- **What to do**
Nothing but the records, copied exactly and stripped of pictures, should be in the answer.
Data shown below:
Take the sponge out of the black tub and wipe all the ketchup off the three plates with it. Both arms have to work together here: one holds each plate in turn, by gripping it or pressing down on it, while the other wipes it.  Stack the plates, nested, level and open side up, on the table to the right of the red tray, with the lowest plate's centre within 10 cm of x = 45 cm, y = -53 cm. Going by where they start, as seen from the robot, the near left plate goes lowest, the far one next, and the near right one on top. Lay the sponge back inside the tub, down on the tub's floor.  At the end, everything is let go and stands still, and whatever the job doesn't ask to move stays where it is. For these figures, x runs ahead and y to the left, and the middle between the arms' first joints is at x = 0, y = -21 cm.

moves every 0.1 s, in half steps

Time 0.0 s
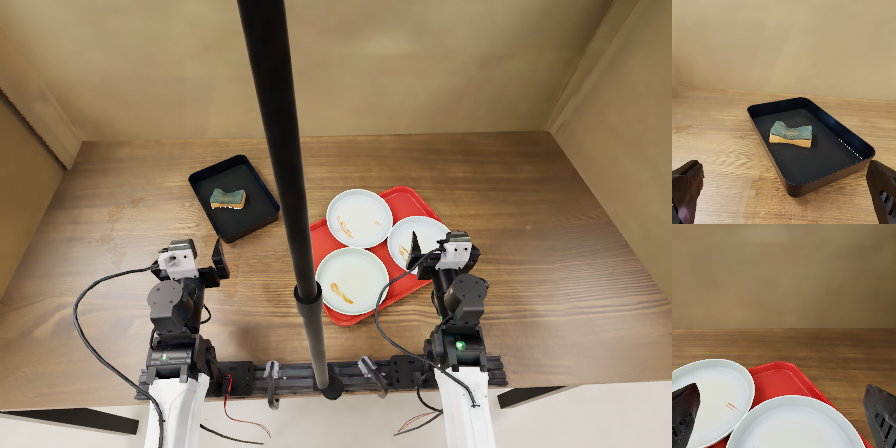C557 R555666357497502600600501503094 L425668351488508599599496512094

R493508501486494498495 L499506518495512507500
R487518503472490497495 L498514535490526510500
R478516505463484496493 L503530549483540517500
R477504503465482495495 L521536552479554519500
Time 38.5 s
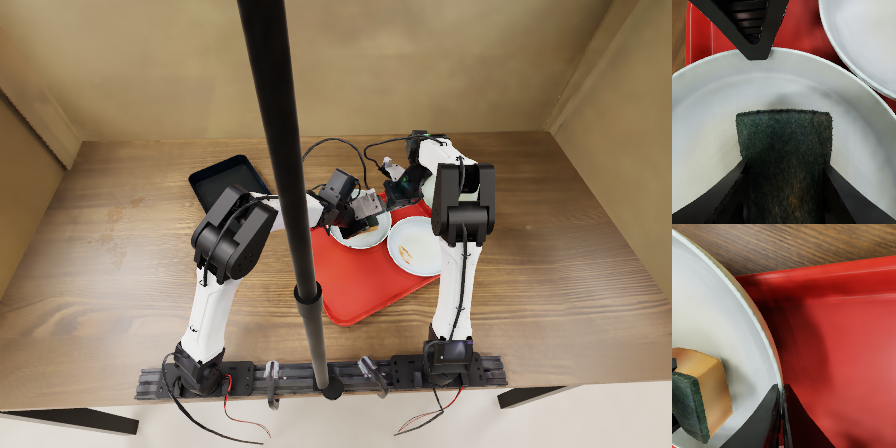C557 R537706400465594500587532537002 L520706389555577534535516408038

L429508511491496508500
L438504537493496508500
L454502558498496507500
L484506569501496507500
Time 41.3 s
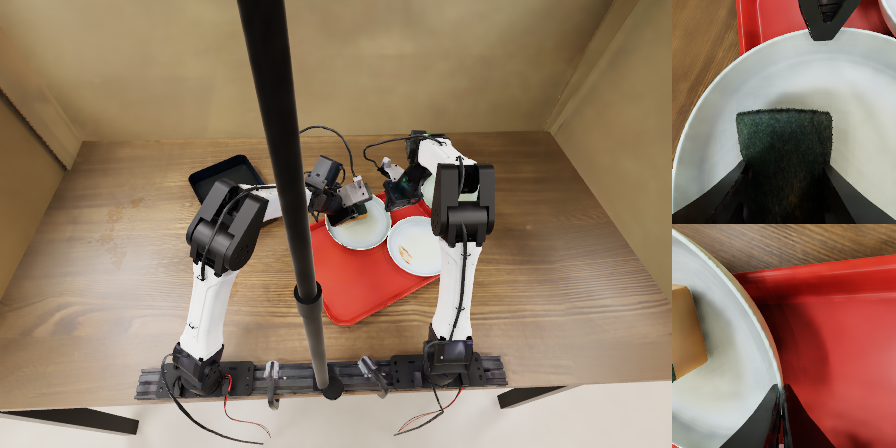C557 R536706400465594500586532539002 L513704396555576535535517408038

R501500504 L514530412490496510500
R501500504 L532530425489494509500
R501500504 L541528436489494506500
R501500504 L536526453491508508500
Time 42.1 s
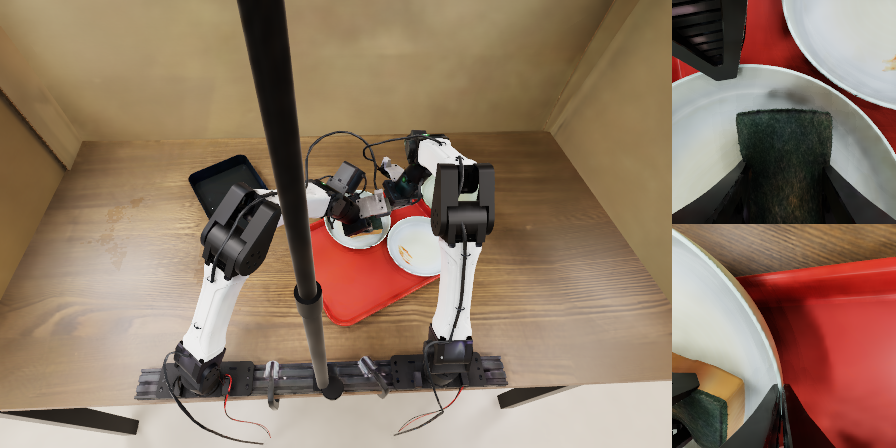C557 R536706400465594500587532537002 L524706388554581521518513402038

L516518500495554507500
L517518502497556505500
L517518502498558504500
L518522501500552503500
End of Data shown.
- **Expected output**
Take the sponge out of the black tub and wipe all the ketchup off the three plates with it. Both arms have to work together here: one holds each plate in turn, by gripping it or pressing down on it, while the other wipes it.  Stack the plates, nested, level and open side up, on the table to the right of the red tray, with the lowest plate's centre within 10 cm of x = 45 cm, y = -53 cm. Going by where they start, as seen from the robot, the near left plate goes lowest, the far one next, and the near right one on top. Lay the sponge back inside the tub, down on the tub's floor.  At the end, everything is let go and stands still, and whatever the job doesn't ask to move stays where it is. For these figures, x runs ahead and y to the left, and the middle between the arms' first joints is at x = 0, y = -21 cm.

moves every 0.1 s, in half steps

Time 0.0 s
C557 R555666357497502600600501503094 L425668351488508599599496512094

R493508501486494498495 L499506518495512507500
R487518503472490497495 L498514535490526510500
R478516505463484496493 L503530549483540517500
R477504503465482495495 L521536552479554519500
Time 38.5 s
C557 R537706400465594500587532537002 L520706389555577534535516408038

L429508511491496508500
L438504537493496508500
L454502558498496507500
L484506569501496507500
Time 41.3 s
C557 R536706400465594500586532539002 L513704396555576535535517408038

R501500504 L514530412490496510500
R501500504 L532530425489494509500
R501500504 L541528436489494506500
R501500504 L536526453491508508500
Time 42.1 s
C557 R536706400465594500587532537002 L524706388554581521518513402038

L516518500495554507500
L517518502497556505500
L517518502498558504500
L518522501500552503500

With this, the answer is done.